I wonder if there will ever be a play written about the political turmoil of this year in Britain. It would be called something like The Year of the Three Prime Ministers. Makes it sound rather dashing doesn’t it? Evokes images of Errol Flynn swinging around on a chandelier, fighting off hordes of enemies with nothing but a rapier and a witty retort. This lot are the very opposite of that. The faffing and floundering about that we have seen from the Tory party for the last four or five months has been nothing short of a national embarrassment. Firstly, the lies and hubris of Boris Johnson became too much even for those who had enabled him in the first place. Then, the great libertarian experiment that was Liz Truss flamed out in such spectacular style that they had to end it before it could do anymore damage after just six weeks. And now, we have our third Conservative leader and Prime Minister in the last three years. And only one of them ever contested a general election. The next was voted for by a wildly unrepresentative constituency that in no way reflected the nation as whole. And the latest incumbent was chosen by default after no one else could get on the ballot.
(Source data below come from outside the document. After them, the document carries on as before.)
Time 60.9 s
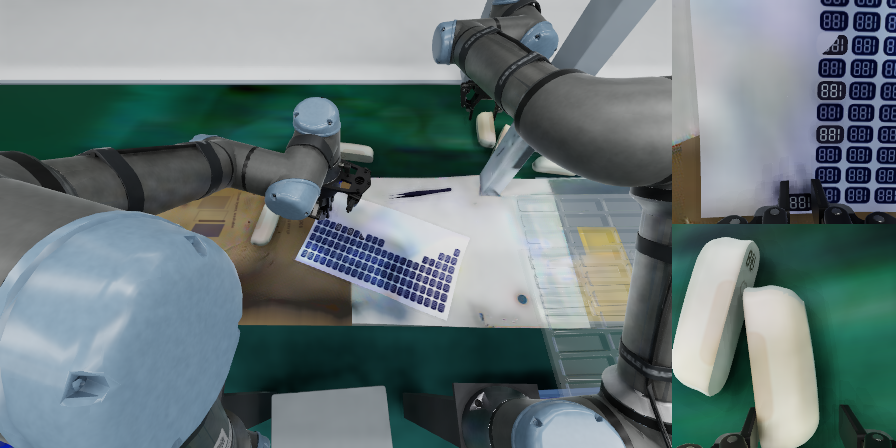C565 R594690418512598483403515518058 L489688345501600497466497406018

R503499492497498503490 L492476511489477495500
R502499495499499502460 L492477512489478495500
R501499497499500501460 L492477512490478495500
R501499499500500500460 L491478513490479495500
If ever the case for a General Election was to be made, now is the time. We have a party with a parliamentary majority that should be more than large enough for them to easily pass any law they wanted to, they could have dominated the political agenda for the next generation. Instead, what we’re seeing is a party that is exhausted, out of ideas and at war with itself. The reason for the internal conflict is not hard to spot. It’s the same thing that has been tearing the party asunder ever since David Cameron pledged to hold a referendum on the subject. The Tory is now split down the middle. This is not a party capable of serious governing at the moment. This is a party at the end of a cycle. They need to go into opposition and have a proper internal free-for-all intellectual punch up, to sort out what their direction is going to be going forward. What we have at the moment is a party lurching about drunkenly from one disaster to the other, all while still trying to govern the country.
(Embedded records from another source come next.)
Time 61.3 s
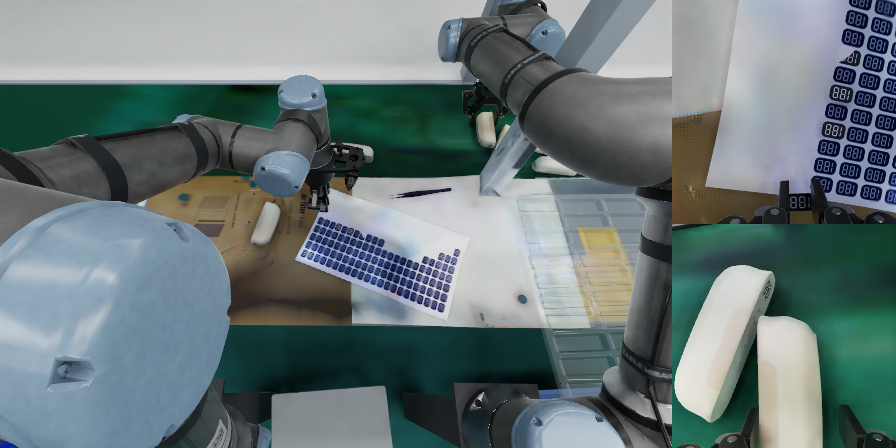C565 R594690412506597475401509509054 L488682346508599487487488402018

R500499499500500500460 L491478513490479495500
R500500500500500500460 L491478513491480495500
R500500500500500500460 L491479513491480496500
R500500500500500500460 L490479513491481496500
Labour increasingly look like a government in waiting. It has taken a few years, but the party is truly starting to form up behind Keir Starmer. They look organised, like they have a vision that they are ready to execute. More than that, they look stable. Now, an immediate General Election is very unlikely, for the simple reason that the Conservatives know they would be wiped out, if you look at the current polling. As the saying goes, turkeys don’t vote for an early Christmas. But it is crystal clear that the country needs a new government with a new plan to take the country in a new direction; one that can hopefully begin to redress the awful damage that has been done to the country over the last twelve years. The rich have got a lot richer, and the poor have literally gotten hungrier. And now, just as families are really set to feel the full effects of the cost-of-living crisis over this winter, the government is warning of what will essentially amount to Austerity 2.0.
Now, if Labour do come to power at the next election, whenever that may be, they will certainly make mistakes and there will be arguments within the party. But that is the cut and thrust of politics. It is my firm belief though, that the country needs to sweep the Conservatives out of power. They have made too many mistakes and have been in power for far too long. The country deserves better than to be governed by a party that can’t even work out what it even stands for anymore, other than the permanent and escalating enrichment of those who already have the most.